Commonsensically, most governors see no reason for the federal government to act as their savings and loans counselor or arbitrage firm, and hold on to funds that they need for the development of infrastructure in their states.  The states are better positioned to determine how much money to spend on critical needs, overhead and how much to save, if any.  As one governor noted, “where the federal government is not providing the much-needed electricity, waters, healthcare, education and infrastructure in the states, it should not hold on to states funds under any pretext.”  I concur!

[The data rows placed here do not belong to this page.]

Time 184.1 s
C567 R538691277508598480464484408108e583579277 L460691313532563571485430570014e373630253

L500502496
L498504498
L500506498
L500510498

If indeed, the state governors were consulted and gave their consent before President Jonathan sent the bill to the National Assembly, only to make a volte face now, it must be for good reasons and for the greater good rather than an act of bad fate.  From all indications, their stand on this issue is irrevocable, more so, now that they are faced with demands to fulfill their obligations in paying the new national minimum wage.  They sure do need the funds. Still the governors know that they are not blameless and that the general population is very skeptical about their reservations, because in the final analysis, they too all give the same excuse of lack of money for not executing projects within their remit. So, who says they will use the funds saved from the SWF for any worthy cause?

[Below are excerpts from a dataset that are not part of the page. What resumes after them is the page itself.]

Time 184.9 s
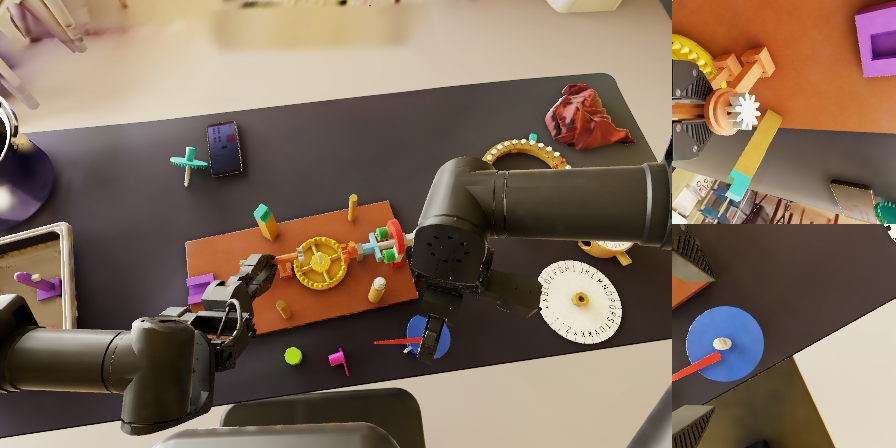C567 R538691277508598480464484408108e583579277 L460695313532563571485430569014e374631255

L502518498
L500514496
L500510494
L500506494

It is reassuring that the governors and the Finance Minister Ngozi Okonjo-Iweala met recently to brainstorm on the way out of the present deadlock. Minister Okonjo-Iweala is merely engaged in damage control. I suspect that such talks are unlikely to yield any constructive dividend.  As Gov. Peter Obi indicated, the issue is basically one of deep distrust.  The states do not trust the federal government to save and judiciously account for the SWF from here to perpetuity.   Apropos dedicated accounts, of which the SWF is undoubtedly one, the Okigbo Panel recommended, “…that the dedication and special accounts be discontinued and any existing balances be taken into the external reserves of the Central Bank.”  Can someone please point out these lines in the Okigbo Panel’s report to President Goodluck Jonathan?
Incidentally, on this singular issue, the governors have found a common voice that transcends party lines. It proves that money talks. Also, the governors understand, as did the Richard Pryor character, Daddy Rich in the 1976 hit movie, Car Wash, that “The best place for money, is right here in my pocket.”  Moreover, at a time when some within and outside Nigeria are wickedly foretelling the disintegration of Nigeria, why should any well-thinking governor cede away his states’ rightful resources to a dubious future?
The present discord over the SWF is refreshingly good for our democracy, despite being seemingly distractive. For a nation that has scuppered its vast national resources, and given that oil is a non-replenishable able commodity, the desirability or imperative of the SWF is not lost to Nigerians and the governors.  But the federal government can only be judged on its track record. Perhaps, this issue will force a compromise, and better bi-partisan cooperation at all levels. That the governors have been able to rally to a consensus in jointly opposing the federal government on this issue, regardless of their party affiliation, is refreshingly salutary.  For its part, the federal government must not only allay the prevailing fears, but address the SWF’s unconstitutionality question. Absent these measures, off to the Supreme Court goes the case. All said though, for now, the SWF is unconstitutional and a victim of acute distrust. The governors have my vote on this one.